Le chant des étincelles

Le chant des étincelles

Tout commence dans la petite patrie intérieure

Le théâtre des opérations de la vie : un champ de bataille

Extrait de mes carnets de voyage tenus aux Philippines d'avril à juillet 2011.

La nuit est déjà bien sombre. Une simple bougie parfumée à la citronnelle bat la cadence de la lumière sur la petite table du salon. Les autres volontaires sont déjà allongés. Après le visionnage du film de la soirée – Le Royaume – je me plonge dans mes pensées.

Une histoire de plus sur l’horreur du terrorisme, les intérêts pétroliers et les stratégies militaires… Classique mais excitant! La vie du monde peut être si souvent vue comme un vaste champ de bataille. Je pense à la place laissée aux fleurs sur cette terre foulée par nos bottes et nos âmes imparfaites.

Le découragement vient si régulièrement fredonner à nos coeurs le chant morne et lugubre de la désespérance, qu’on ne voit plus les pétales caressés par la brise.

Nos villes françaises sont si chastement préservées des déchets qu’elles produisent, qu’on ne voit plus que les imperfections et les salissures.

Nos émotions partagées sont si habilement exemptées du brouhaha de la vie intérieure qui explose, qu’on ne perçoit chez l’autre que le pâle reflet d’une existence subie.

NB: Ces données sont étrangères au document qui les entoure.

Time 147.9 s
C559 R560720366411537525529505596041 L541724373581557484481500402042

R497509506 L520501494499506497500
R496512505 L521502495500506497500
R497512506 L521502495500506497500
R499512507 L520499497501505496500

On refuse de voir que notre être lui-même est entraîné au coeur d’un champ de bataille incontournable. On ouvre les yeux et l’on ne regarde que la prison de notre espace sécurisé. On ferme les yeux et l’on s’accroche à la muraille psychologique de la superficialité. Sans rentrer en soi-même.

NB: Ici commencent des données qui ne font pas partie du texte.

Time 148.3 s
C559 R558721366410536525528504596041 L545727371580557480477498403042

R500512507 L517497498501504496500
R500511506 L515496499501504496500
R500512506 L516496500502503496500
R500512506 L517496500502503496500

En fait on ne voyage pas, on construit des murs. Plus ou moins colorés certes! En gérant notre existence on ne communie plus à la folie des jours qui se succèdent. On les normalise. On les débaptise.

Ici aux Philippines, les trottoirs sont sales, les jeeps crachent leurs fumées noires, les rats se baladent, et les affiches sont mal collées. La circulation est « bordélique »… Dans un coin de rue, un homme astique sa moto recouverte de poussière. Un autre balaie sa devanture de sari-sari. Ils recommencent plusieurs fois par jour. Une fleur pousse sur le bitume, seule. Les apparences ne semblent pas compter. Ici sur les artères de Cebu on ne triche pas, la propreté n’est jamais généralisée, elle est suggérée par endroit. La pluie tombe et une tâche est emportée par le torrent de l’or bleu.

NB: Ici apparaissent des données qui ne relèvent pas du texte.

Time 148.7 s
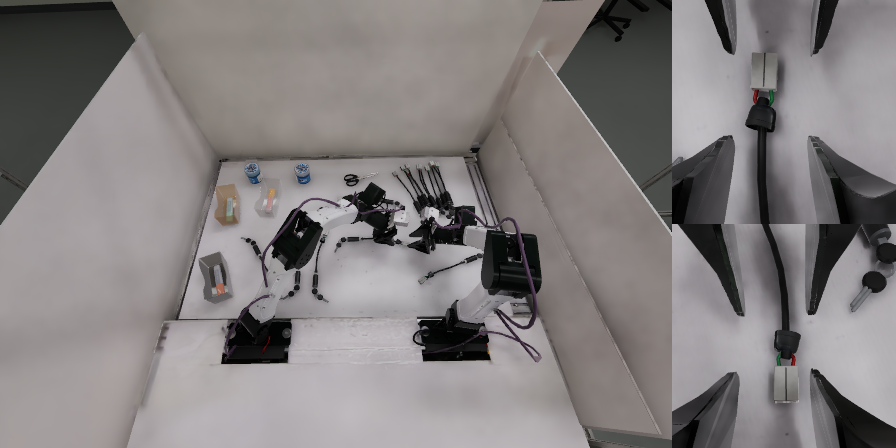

Ainsi lorsque je marche dans la rue, je vois les sourires et les larmes qui ressortent. Je m’émerveille devant les oasis de verdures. J’admire le travail du balayeur qui devra recommencer dans une heure.

J’aime poser mon regard sur ce vaste champ sans limite aux arômes à la fois macabres et éternelles. Il dit quelque chose de ma vie intérieure. Il dit quelque chose de mon théâtre des opérations personnel. Une guerre a été déclarée en moi par le feu de l’amour qui consume. A quoi cela me servirait de vouloir habiller l’extérieur si l’intérieur ne reconnaissait pas d’abord le combat qui s’y déroule?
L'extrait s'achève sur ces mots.